Risk-Adjusted Performance

17 of 100

 
Weak
 
Strong
Solid
Compared to the overall equity markets, risk-adjusted returns on investments in Salesforce are ranked lower than 17 (%) of all global equities and portfolios over the last 90 days. In spite of comparatively uncertain basic indicators, Salesforce unveiled solid returns over the last few months and may actually be approaching a breakup point.
Targa Resources Corp 

Risk-Adjusted Performance

17 of 100

 
Weak
 
Strong
Solid
Compared to the overall equity markets, risk-adjusted returns on investments in Targa Resources Corp are ranked lower than 17 (%) of all global equities and portfolios over the last 90 days. Despite nearly uncertain basic indicators, Targa Resources reported solid returns over the last few months and may actually be approaching a breakup point.

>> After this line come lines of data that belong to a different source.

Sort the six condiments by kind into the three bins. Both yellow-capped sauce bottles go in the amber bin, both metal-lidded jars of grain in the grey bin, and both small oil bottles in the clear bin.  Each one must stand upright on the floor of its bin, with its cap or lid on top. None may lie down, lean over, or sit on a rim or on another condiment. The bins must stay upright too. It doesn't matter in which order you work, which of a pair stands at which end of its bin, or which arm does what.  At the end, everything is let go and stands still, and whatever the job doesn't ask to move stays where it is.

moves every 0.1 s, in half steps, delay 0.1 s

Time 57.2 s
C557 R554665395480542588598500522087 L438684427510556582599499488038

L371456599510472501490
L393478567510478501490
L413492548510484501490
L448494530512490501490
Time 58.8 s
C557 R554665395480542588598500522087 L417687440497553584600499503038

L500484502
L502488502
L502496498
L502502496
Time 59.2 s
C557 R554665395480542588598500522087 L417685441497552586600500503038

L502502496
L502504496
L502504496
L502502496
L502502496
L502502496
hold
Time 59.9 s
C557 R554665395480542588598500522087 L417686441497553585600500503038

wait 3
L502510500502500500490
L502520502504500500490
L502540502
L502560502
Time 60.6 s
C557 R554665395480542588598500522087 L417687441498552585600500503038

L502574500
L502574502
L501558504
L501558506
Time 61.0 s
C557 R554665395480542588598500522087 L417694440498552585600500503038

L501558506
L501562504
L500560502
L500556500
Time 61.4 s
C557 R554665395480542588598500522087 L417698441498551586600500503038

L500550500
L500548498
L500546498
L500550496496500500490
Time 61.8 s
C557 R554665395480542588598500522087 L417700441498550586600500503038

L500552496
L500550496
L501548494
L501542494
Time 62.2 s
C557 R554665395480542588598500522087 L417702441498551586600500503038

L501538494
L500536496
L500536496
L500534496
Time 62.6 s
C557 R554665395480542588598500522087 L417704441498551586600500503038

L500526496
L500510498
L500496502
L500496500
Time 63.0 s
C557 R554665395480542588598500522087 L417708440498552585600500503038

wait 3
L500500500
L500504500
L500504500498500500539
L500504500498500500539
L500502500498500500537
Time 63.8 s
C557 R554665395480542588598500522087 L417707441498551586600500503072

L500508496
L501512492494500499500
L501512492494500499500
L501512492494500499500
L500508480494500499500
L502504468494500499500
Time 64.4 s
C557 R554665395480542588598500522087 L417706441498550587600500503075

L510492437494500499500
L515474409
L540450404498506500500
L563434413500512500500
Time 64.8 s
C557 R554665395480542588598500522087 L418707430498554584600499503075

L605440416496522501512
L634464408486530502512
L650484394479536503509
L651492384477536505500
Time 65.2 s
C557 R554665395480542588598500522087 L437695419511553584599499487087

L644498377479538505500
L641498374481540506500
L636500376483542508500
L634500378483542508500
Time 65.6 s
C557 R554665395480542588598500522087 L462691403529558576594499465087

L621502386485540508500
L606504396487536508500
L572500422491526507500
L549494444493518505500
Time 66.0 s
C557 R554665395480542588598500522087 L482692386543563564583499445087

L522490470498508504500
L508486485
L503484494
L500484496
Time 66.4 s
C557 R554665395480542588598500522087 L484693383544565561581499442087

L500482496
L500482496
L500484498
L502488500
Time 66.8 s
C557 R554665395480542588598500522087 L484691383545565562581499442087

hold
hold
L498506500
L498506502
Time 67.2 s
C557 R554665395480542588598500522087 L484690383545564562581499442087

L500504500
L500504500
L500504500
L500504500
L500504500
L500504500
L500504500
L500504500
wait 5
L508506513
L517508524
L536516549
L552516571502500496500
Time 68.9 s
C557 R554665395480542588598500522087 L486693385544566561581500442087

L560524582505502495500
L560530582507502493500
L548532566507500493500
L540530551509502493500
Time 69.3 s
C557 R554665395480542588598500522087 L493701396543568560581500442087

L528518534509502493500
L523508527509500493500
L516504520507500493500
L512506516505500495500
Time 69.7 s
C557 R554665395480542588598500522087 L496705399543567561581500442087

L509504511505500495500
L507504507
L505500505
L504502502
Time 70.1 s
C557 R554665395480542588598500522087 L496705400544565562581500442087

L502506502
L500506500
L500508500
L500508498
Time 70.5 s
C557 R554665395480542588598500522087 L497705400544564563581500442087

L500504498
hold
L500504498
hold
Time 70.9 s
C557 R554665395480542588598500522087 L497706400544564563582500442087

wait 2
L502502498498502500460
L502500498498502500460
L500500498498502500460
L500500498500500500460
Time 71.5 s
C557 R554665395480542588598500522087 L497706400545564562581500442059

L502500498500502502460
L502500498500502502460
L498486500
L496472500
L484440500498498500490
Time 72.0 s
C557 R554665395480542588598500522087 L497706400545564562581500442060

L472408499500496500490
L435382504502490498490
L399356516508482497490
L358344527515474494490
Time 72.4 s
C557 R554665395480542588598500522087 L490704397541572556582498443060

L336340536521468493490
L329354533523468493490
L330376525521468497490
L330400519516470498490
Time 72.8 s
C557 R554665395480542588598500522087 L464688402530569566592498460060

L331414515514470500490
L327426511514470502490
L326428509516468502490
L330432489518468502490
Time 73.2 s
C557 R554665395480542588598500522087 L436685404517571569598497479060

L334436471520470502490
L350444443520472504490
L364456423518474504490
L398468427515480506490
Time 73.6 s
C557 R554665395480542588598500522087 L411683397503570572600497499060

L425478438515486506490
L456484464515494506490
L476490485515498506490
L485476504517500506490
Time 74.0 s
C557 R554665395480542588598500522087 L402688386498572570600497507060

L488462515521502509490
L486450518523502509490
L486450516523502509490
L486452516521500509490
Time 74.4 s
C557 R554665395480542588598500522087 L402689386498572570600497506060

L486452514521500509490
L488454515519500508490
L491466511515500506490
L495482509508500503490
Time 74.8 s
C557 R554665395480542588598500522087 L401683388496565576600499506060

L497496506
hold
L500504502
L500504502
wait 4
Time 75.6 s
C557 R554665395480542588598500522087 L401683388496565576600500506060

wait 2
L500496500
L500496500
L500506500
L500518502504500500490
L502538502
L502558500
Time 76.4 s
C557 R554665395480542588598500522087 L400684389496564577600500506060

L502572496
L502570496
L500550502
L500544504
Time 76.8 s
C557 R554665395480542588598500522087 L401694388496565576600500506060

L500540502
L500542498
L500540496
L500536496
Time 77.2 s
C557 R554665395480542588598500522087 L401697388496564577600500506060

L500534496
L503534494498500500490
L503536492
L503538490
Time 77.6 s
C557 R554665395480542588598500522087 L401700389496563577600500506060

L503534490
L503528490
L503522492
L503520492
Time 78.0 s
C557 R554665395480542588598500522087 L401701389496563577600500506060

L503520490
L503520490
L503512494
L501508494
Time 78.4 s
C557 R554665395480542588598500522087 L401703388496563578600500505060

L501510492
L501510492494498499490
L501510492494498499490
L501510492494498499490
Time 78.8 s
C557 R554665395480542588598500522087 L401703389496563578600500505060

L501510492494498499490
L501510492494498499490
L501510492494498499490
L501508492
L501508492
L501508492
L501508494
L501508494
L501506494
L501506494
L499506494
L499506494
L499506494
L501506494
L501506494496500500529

Salesforce and Targa Resources Volatility Contrast

   Predicted Return Density   
       Returns  

Pair Trading with Salesforce and Targa Resources

The main advantage of trading using opposite Salesforce and Targa Resources positions is that it hedges away some unsystematic risk. Because of two separate transactions, even if Salesforce position performs unexpectedly, Targa Resources can make up some of the losses. Pair trading also minimizes risk from directional movements in the market. For example, if an entire industry or sector drops because of unexpected headlines, the short position in Targa Resources will offset losses from the drop in Targa Resources' long position.
The idea behind Salesforce and Targa Resources Corp pairs trading is to make the combined position market-neutral, meaning the overall market's direction will not affect its win or loss (or potential downside or upside). This can be achieved by designing a pairs trade with two highly correlated stocks or equities that operate in a similar space or sector, making it possible to obtain profits through simple and relatively low-risk investment.
Check out your portfolio center.
Note that this page's information should be used as a complementary analysis to find the right mix of equity instruments to add to your existing portfolios or create a brand new portfolio. You can also try the Analyst Advice module to analyst recommendations and target price estimates broken down by several categories.